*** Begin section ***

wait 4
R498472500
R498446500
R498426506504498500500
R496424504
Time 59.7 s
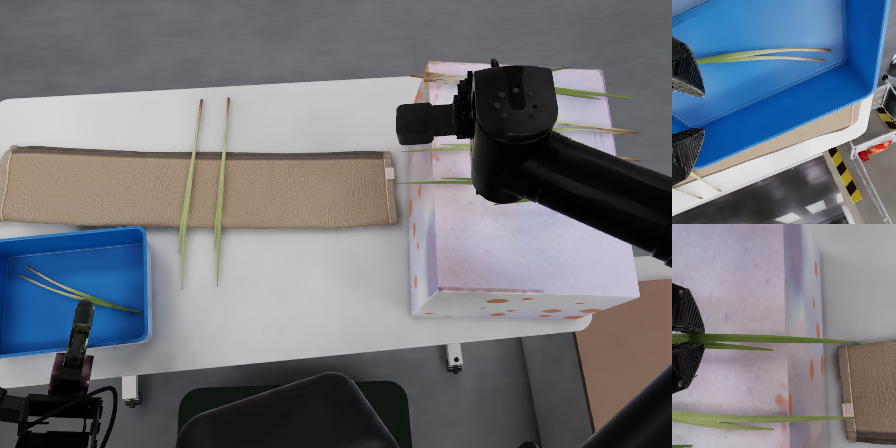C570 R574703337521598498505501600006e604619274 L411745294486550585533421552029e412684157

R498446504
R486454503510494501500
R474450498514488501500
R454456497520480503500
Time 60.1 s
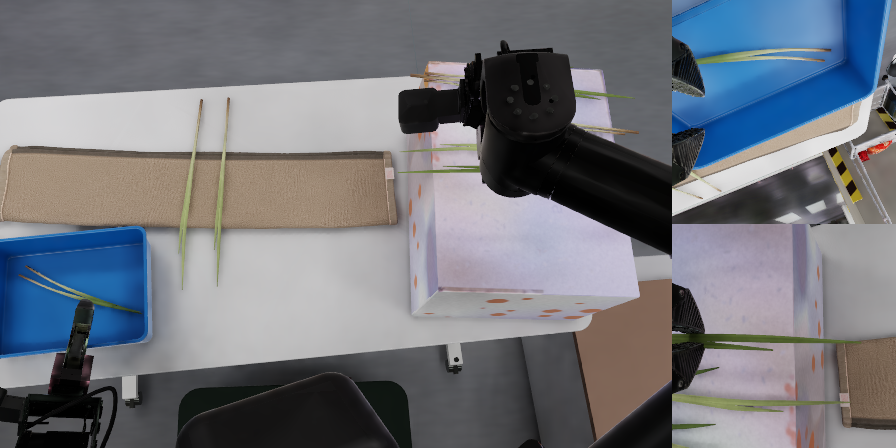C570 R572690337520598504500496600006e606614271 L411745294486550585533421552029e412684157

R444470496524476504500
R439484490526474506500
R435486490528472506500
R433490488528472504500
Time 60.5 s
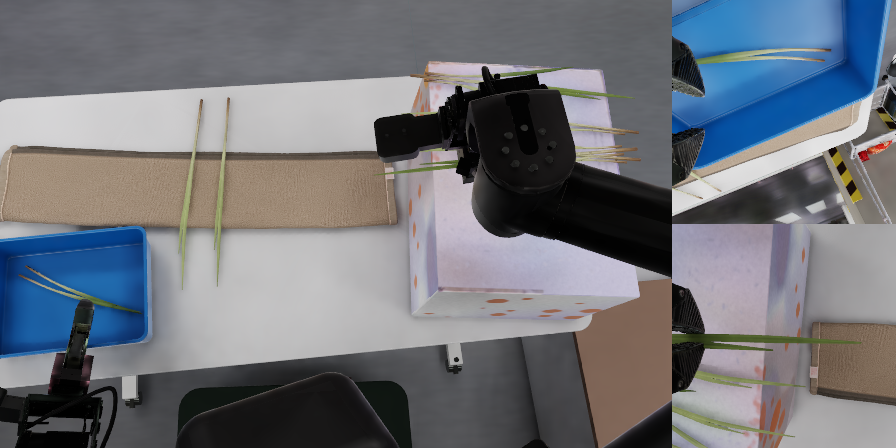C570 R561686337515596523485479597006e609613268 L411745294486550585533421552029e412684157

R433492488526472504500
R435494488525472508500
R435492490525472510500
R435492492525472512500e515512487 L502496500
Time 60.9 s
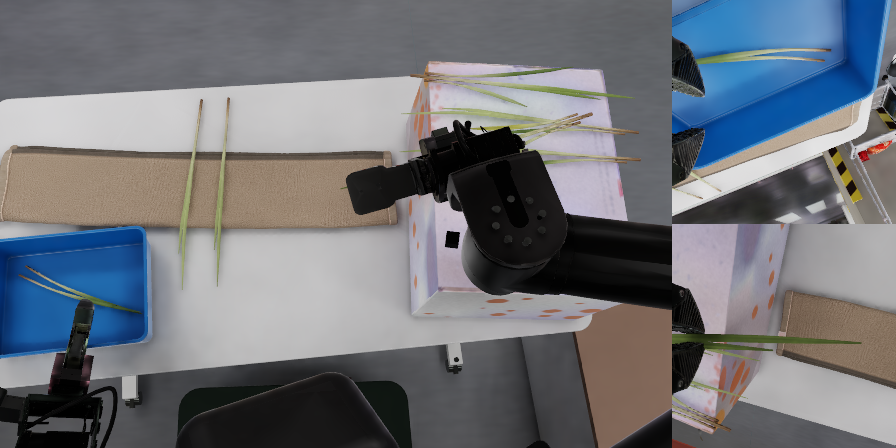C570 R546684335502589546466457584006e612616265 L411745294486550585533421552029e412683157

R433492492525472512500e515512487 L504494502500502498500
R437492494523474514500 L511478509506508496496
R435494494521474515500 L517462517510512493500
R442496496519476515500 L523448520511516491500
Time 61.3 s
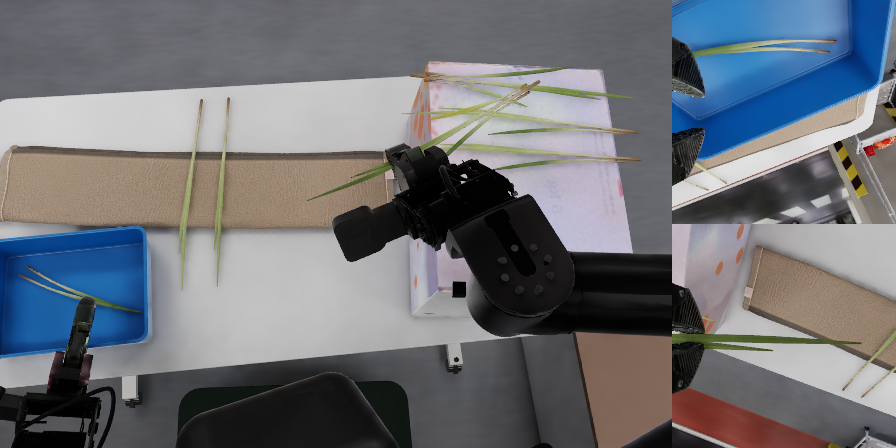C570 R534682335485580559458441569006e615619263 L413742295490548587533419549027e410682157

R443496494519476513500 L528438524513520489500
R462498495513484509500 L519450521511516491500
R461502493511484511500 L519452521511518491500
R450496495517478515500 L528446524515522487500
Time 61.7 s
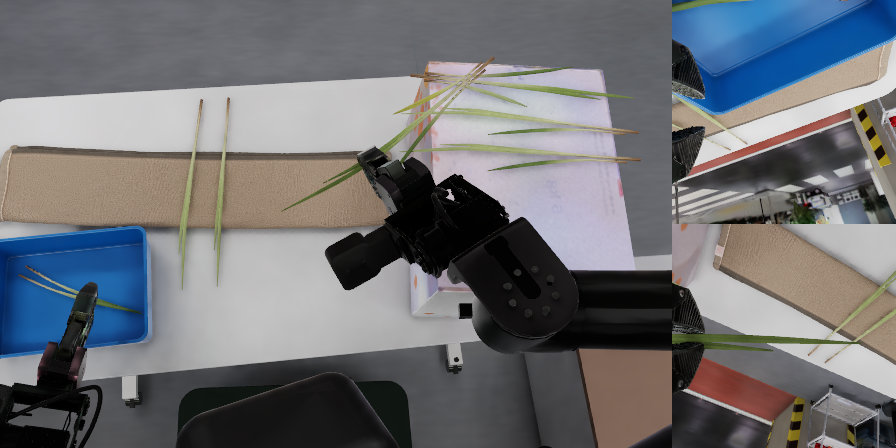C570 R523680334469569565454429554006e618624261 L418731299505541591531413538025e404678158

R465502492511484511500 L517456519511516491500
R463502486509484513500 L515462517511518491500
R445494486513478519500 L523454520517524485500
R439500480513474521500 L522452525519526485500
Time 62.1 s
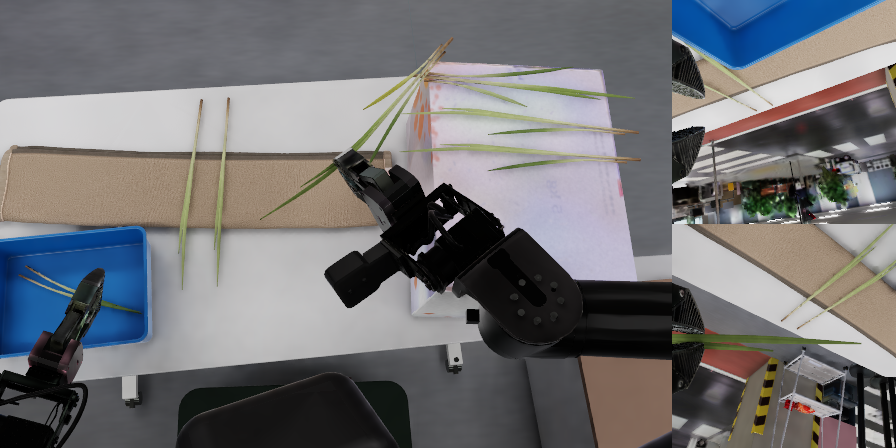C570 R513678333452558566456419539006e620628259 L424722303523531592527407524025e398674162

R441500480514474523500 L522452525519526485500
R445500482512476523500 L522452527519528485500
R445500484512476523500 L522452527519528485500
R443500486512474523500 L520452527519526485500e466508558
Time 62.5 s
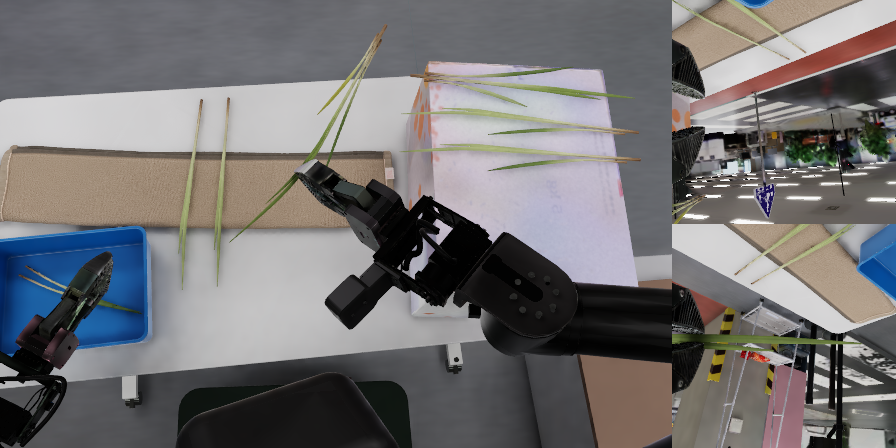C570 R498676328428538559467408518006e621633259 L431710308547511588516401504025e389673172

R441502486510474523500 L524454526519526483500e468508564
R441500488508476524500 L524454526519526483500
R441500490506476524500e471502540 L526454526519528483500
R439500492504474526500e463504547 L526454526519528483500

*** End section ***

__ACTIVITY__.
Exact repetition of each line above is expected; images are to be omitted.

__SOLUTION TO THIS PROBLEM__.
wait 4
R498472500
R498446500
R498426506504498500500
R496424504
Time 59.7 s
C570 R574703337521598498505501600006e604619274 L411745294486550585533421552029e412684157

R498446504
R486454503510494501500
R474450498514488501500
R454456497520480503500
Time 60.1 s
C570 R572690337520598504500496600006e606614271 L411745294486550585533421552029e412684157

R444470496524476504500
R439484490526474506500
R435486490528472506500
R433490488528472504500
Time 60.5 s
C570 R561686337515596523485479597006e609613268 L411745294486550585533421552029e412684157

R433492488526472504500
R435494488525472508500
R435492490525472510500
R435492492525472512500e515512487 L502496500
Time 60.9 s
C570 R546684335502589546466457584006e612616265 L411745294486550585533421552029e412683157

R433492492525472512500e515512487 L504494502500502498500
R437492494523474514500 L511478509506508496496
R435494494521474515500 L517462517510512493500
R442496496519476515500 L523448520511516491500
Time 61.3 s
C570 R534682335485580559458441569006e615619263 L413742295490548587533419549027e410682157

R443496494519476513500 L528438524513520489500
R462498495513484509500 L519450521511516491500
R461502493511484511500 L519452521511518491500
R450496495517478515500 L528446524515522487500
Time 61.7 s
C570 R523680334469569565454429554006e618624261 L418731299505541591531413538025e404678158

R465502492511484511500 L517456519511516491500
R463502486509484513500 L515462517511518491500
R445494486513478519500 L523454520517524485500
R439500480513474521500 L522452525519526485500
Time 62.1 s
C570 R513678333452558566456419539006e620628259 L424722303523531592527407524025e398674162

R441500480514474523500 L522452525519526485500
R445500482512476523500 L522452527519528485500
R445500484512476523500 L522452527519528485500
R443500486512474523500 L520452527519526485500e466508558
Time 62.5 s
C570 R498676328428538559467408518006e621633259 L431710308547511588516401504025e389673172

R441502486510474523500 L524454526519526483500e468508564
R441500488508476524500 L524454526519526483500
R441500490506476524500e471502540 L526454526519528483500
R439500492504474526500e463504547 L526454526519528483500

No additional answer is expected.